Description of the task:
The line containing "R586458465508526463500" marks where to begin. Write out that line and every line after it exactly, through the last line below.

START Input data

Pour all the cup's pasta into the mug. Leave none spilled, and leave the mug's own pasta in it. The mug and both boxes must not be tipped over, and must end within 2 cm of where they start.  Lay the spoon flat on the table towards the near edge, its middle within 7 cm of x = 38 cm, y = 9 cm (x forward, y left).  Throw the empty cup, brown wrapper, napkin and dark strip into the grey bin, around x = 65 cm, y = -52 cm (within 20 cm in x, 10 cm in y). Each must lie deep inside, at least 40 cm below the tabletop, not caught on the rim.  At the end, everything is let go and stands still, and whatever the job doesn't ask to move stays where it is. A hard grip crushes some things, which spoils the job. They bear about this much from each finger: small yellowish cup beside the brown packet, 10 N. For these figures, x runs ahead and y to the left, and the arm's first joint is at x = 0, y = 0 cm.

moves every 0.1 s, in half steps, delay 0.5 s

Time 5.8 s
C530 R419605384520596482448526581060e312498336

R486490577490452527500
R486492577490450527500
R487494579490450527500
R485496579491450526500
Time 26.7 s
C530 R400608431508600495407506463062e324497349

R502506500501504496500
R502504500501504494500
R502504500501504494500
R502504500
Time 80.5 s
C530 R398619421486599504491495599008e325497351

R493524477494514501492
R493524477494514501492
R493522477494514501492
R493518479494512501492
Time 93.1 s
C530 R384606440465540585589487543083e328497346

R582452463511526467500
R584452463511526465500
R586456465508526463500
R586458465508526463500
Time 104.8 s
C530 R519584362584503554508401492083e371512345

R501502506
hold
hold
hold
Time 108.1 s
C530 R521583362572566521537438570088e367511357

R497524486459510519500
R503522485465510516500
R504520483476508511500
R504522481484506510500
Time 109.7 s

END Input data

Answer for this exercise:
R586458465508526463500
Time 104.8 s
C530 R519584362584503554508401492083e371512345

R501502506
hold
hold
hold
Time 108.1 s
C530 R521583362572566521537438570088e367511357

R497524486459510519500
R503522485465510516500
R504520483476508511500
R504522481484506510500
Time 109.7 s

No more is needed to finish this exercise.